Sun Chul Hwang, Bum Tae Kim, Jae Chil Chang, Kyo Sung Joo, Won Han Shin, Soon Kwan Choi, Bark Jang Byun
Department of Neurosurgery, College of Medicine, Soonchunhyang University, Seoul, Korea.
ABSTRACT
Little has been known about clinical outcome in computed tomography(CT) documented intraventricular hemorrhage (IVH), especially in the third and fourth ventricles. A series of 114 patients with IVH in spontaneous intracranial hemorrhage diagnosed by CT, from January 1994 to December 1996, were studied retrospectively. The clinical findings, especially Glasgow Outcome Score(GOS), of these patient were compared with computed tomographic parameters on the Graeb's score, evidence of third ventricular hemorrhage, patency of fourth ventricle and hemorrhagic dilatation of fourth ventricle. The results were as following: 1) The underlying etiologies, in descending order, were hypertensive intracerebral hemorrhage(61.4%), subarachnoid hemorrhage(16.7%), moyamoya disease(13.2%), vascular malformation(5.3%), and unknown cause(3.5%).

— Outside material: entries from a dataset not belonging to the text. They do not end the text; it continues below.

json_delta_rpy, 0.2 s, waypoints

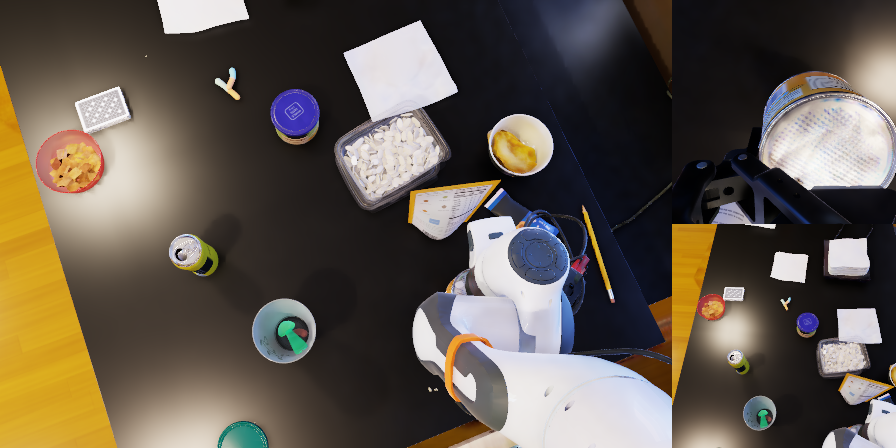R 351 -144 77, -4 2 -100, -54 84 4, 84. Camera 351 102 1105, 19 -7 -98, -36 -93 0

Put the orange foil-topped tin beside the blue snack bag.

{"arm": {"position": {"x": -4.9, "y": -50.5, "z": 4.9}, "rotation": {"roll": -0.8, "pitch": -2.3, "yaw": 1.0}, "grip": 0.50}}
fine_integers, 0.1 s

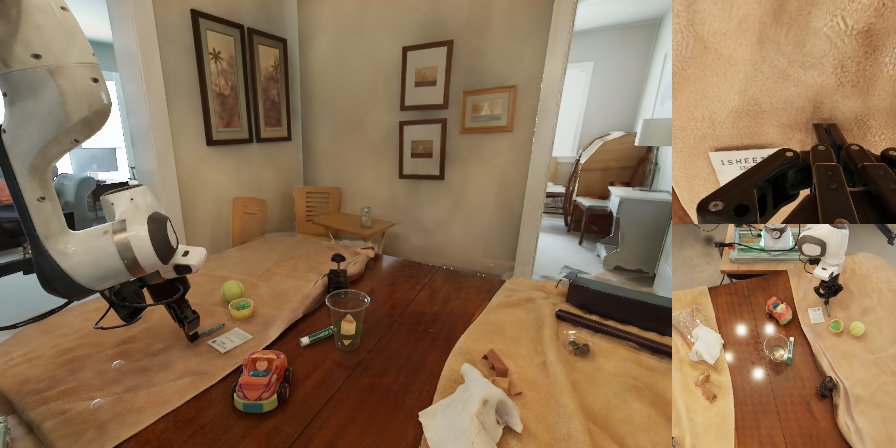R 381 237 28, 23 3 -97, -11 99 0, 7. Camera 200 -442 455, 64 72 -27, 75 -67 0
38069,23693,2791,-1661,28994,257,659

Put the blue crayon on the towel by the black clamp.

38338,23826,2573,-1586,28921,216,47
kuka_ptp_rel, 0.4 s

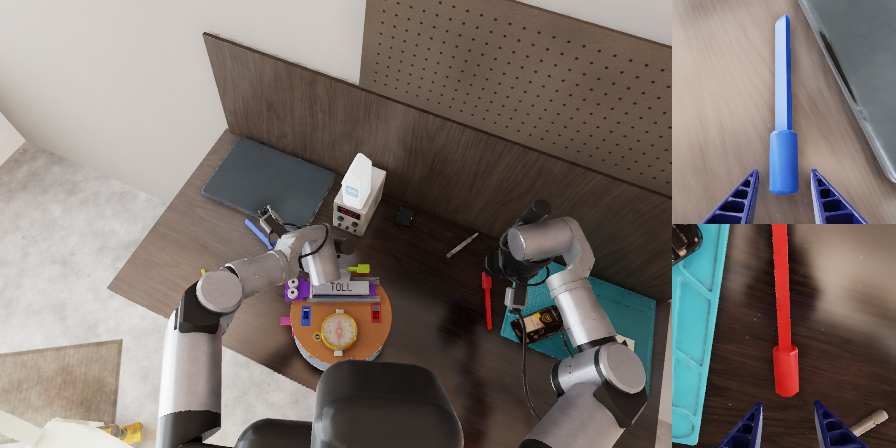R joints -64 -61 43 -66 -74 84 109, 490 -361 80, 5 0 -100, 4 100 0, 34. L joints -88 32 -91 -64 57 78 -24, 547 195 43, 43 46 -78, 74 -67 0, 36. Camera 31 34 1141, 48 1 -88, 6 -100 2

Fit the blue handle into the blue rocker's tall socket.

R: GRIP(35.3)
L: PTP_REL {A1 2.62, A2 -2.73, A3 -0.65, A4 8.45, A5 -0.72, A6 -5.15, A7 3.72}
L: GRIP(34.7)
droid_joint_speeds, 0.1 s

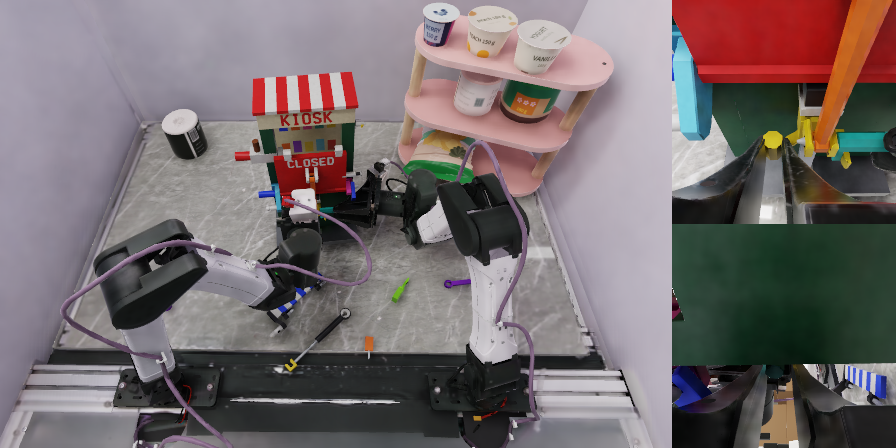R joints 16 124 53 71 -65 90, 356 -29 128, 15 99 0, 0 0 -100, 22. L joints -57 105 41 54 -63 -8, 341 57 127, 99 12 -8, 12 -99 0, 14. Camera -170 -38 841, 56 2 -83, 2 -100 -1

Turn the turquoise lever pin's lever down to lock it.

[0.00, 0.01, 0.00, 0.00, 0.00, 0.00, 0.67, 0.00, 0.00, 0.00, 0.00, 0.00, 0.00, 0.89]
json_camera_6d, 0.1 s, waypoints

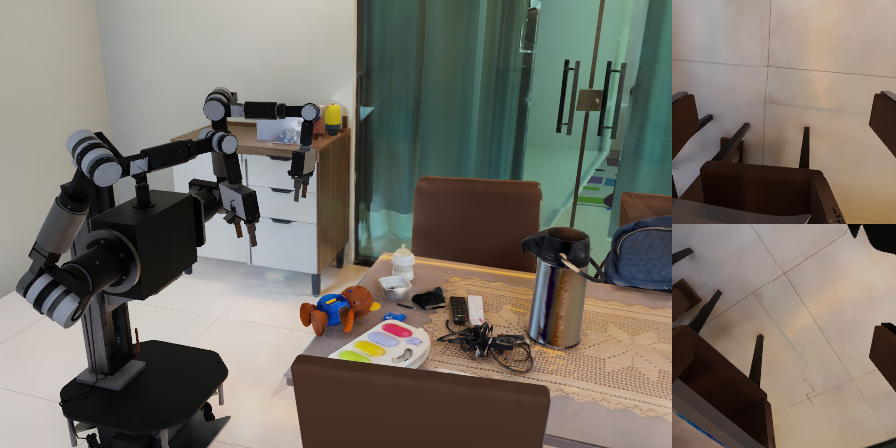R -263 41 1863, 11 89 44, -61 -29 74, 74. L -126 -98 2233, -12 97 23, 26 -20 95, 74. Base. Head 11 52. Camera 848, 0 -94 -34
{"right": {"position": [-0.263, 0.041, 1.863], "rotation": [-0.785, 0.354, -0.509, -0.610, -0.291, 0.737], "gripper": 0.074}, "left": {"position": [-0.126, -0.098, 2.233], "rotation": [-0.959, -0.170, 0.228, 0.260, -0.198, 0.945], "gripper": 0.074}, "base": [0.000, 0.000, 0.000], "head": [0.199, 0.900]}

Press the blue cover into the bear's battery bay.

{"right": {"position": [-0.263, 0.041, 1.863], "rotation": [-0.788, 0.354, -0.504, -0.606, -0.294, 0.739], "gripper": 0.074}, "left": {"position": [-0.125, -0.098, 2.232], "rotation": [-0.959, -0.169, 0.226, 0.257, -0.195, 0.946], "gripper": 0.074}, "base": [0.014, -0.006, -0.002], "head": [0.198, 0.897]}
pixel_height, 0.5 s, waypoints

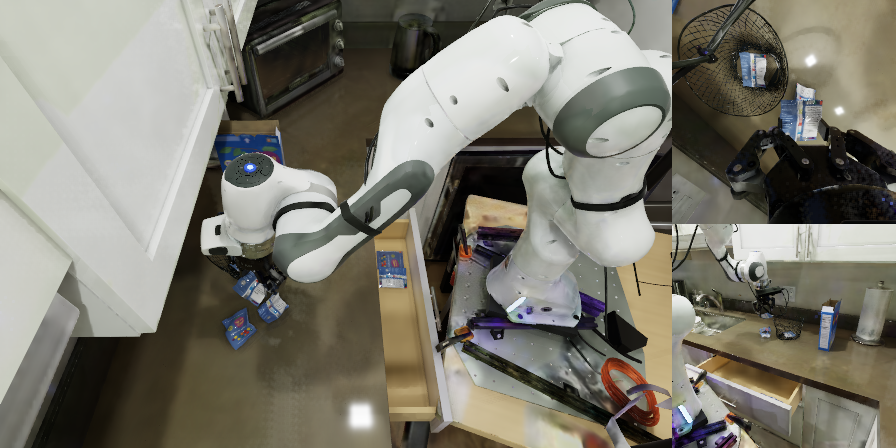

Moyamoya disease was the most common cause of pure IVH. 2) The bifrontal index (BFI), as an indicator of acute hydrocephalus after IVH, was closely correlated with consciousness level on admission, but not with GOS. 3) Graeb's score was correlated with GOS, but not with the volume of the intracerebral hematoma. 4) The third ventricular hemorrhage was associated with a worse outcome and hemorrhagic dilatation(>10.0mm) was associated with high mortality. 5) The absence of patency and the lateral dilatation(>20.0mm) in the fourth IVH was correlated with outcome. 6) In patients having the hemorrhagic dilatation of the fourth ventricle, Graeb's score and volume of intracerebral hematoma did not affect the outcome. In conclusion, Graeb's score, hemorrhagic dilatation of third ventricle, absence of fourth ventricle patency and lateral dilatation of the fourth ventricular hemorrhage in CT findings are correlated with the outcome in spontaneous IVH.